Di kalangan spiritualis, rasanya memandang kemajuan teknologi informasi dalam wujud dunia maya dan media sosial justru untuk memperkuat martabat kemanusiaan yang di dalamnya nilai-nilai luhur hidup sederhana berada.

Ungkapan tentang pentingnya bermedia sosial secara sehat menjadi salah satu seruan mereka. Dalam praktik berfondasikan nilai-nilai kesederhanaan, jagat itu bisa untuk saling berbagi kepedulian, menggalang solidaritas, saling menguatkan semangat, atau ajang penuntun sesama untuk keluar dari kesulitan.
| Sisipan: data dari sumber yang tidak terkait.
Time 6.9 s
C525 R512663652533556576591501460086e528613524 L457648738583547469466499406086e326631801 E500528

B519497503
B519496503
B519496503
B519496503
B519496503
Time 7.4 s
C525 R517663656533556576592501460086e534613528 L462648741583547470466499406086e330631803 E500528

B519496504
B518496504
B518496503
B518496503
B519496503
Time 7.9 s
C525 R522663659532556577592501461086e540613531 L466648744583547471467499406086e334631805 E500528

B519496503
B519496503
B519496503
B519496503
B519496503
Dunia maya menempatkan mereka yang berposisi sebagai pemberi bukan hadir sebagai sosok mewah, sedangkan pihak diberi bukan berposisi nista. Dalam dunia digital, boleh jadi memang ada kesan kedua pihak hadir sebagai sesama warga manusia lumrah.
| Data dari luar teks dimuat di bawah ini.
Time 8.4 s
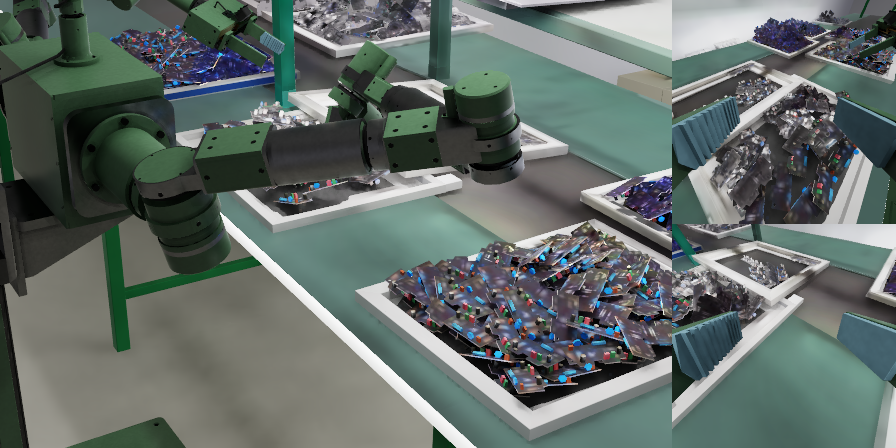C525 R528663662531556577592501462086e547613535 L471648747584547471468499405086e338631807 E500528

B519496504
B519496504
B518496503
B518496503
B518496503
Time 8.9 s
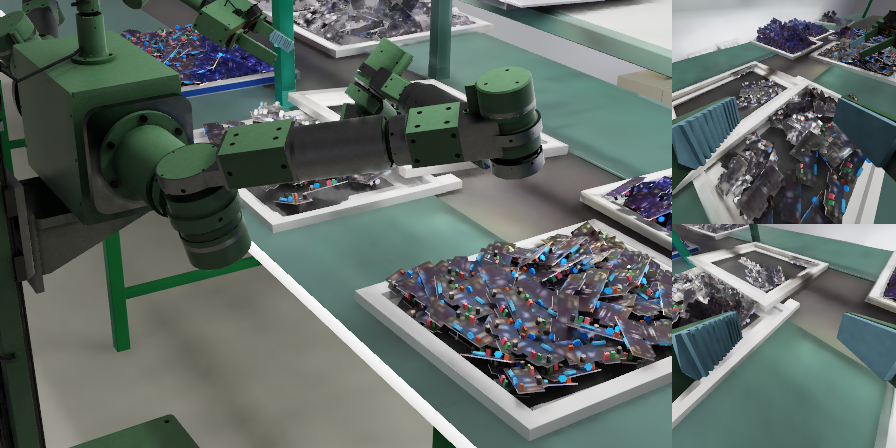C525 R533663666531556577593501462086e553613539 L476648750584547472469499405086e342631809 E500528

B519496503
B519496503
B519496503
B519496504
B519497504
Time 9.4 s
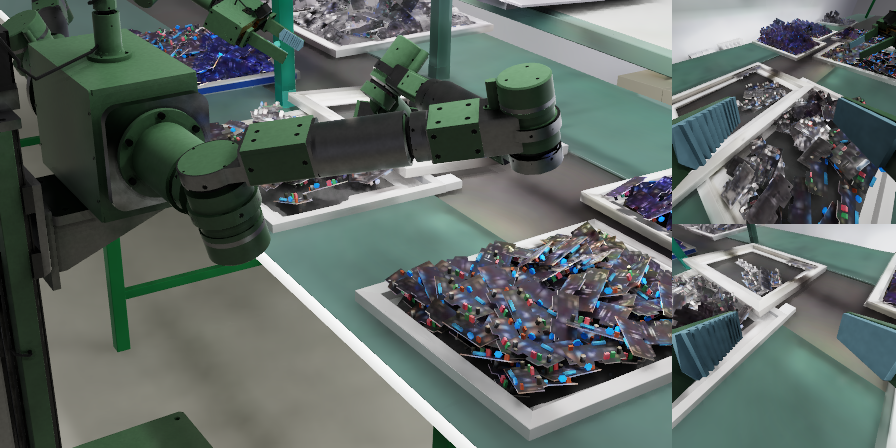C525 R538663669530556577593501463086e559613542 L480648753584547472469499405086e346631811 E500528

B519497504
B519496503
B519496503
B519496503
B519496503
Pandangan zadul bahwa petinggi atau elite memiliki kecenderungan mudah bermewah-mewah, sedangkan rakyat biasa dilingkupi identitas kesederhanaan. Keduanya sebagai dua pendulum yang saling menempatkan kecenderungan --mewah dan sederhana-- sebagai saling berharga mahal atau sulit disentuh secara autentik.

Namun, dalam buku "Kebudayaan dan Kondisi Post-Tradisi", pengajar filsafat Unversitas Katolik Parahyangan Bandung Bambang Sugiharto mengemukakan tentang mobilitas batin yang membuat seseorang memiliki kemampuan menemukan tempat baginya di antara berbagai dunia dan konteks berbeda.

Pada era "post-tradisi" ini boleh jadi memang berlangsung mobilitas batin yang membuat hal-ihwal tentang kemewahan dan kesederhanaan bukan lagi dua pendulum berbeda, tetapi terjadi dialektika, sehingga bisa saling bersentuhan dengan mesra, rileks, dan natural.

Dibutuhkan petinggi atau para elite berkepribadian mumpuni untuk melakukan mobilitas batin, sehingga bisa menghindar dari tawaran bermewah-mewah dan menghadirkan gaya hidup sederhana dengan murah meriah, namun tetap bermuruah.

Untuk yang demikian, rakyat tentu bakal merasakan jati diri kemewahan hidup sederhananya dengan bungah.